No, the contracts are parametric contracts using `parametric->/c`,
and
thus don't have any information about the types used at all.
I don't see why you can't tag them when something at a boundary and
then
check that something at another boundary instead of doing some deep
check.
The problem is that I don't know what to tag them *with*.
Consider the following program:
#lang racket
(struct kons (a d))
(struct mt ())
(define MT (mt))
(define (FST v)
(when (eq? MT v) (error 'empty))
(kons-a v))
(define (RST v)
(when (eq?

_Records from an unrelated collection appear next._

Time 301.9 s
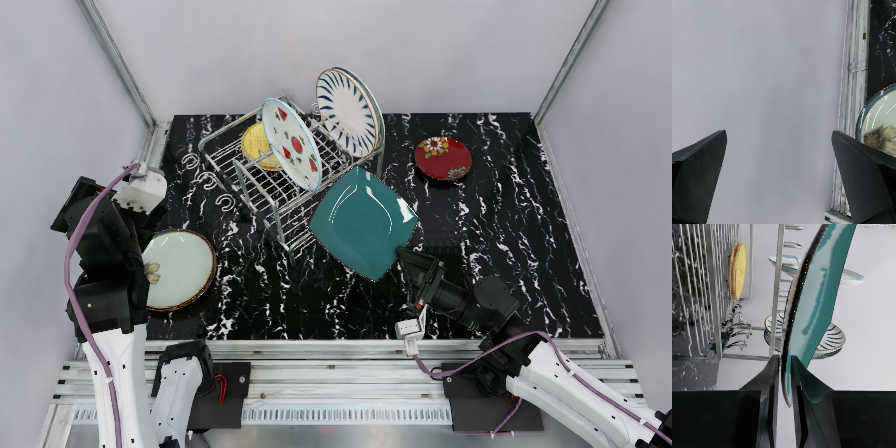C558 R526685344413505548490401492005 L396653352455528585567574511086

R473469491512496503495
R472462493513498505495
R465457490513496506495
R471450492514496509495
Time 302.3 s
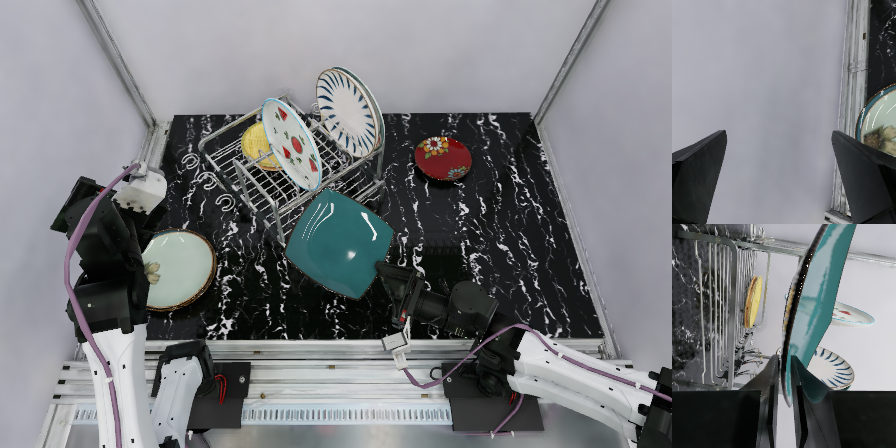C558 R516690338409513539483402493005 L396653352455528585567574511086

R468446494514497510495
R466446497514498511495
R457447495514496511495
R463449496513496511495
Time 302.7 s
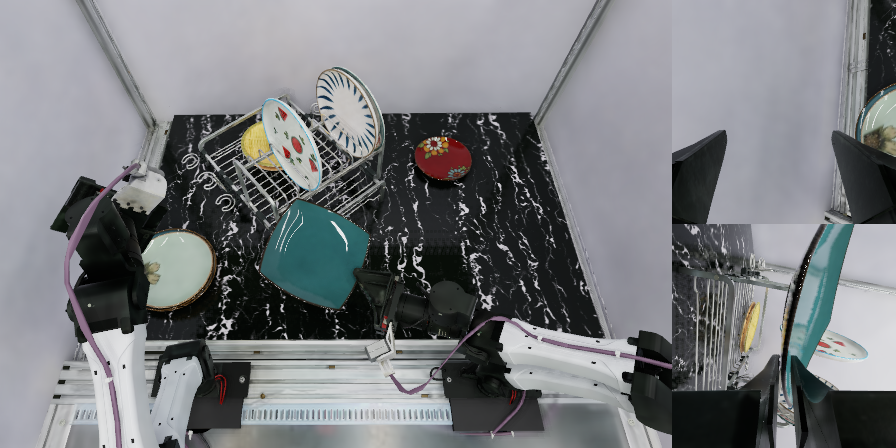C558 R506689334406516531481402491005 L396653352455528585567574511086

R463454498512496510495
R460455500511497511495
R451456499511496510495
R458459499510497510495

MT v) (error 'empty))
(kons-d v))
(define (LST . x)
(if (empty? x)
MT
(kons (first x) (apply LST (rest x)))))
(define (LST/C elem/c)
(define C (recursive-contract
(or/c (λ (v) (eq? v MT))
(struct/c kons elem/c C))))
C)
(provide/contract
[LST (parametric->/c (A) (->* () #:rest A (LST/C A)))]
[FST (parametric->/c (A) (-> (LST/C A) A))]
[RST (parametric->/c (A) (-> (LST/C A) (LST/C A)))])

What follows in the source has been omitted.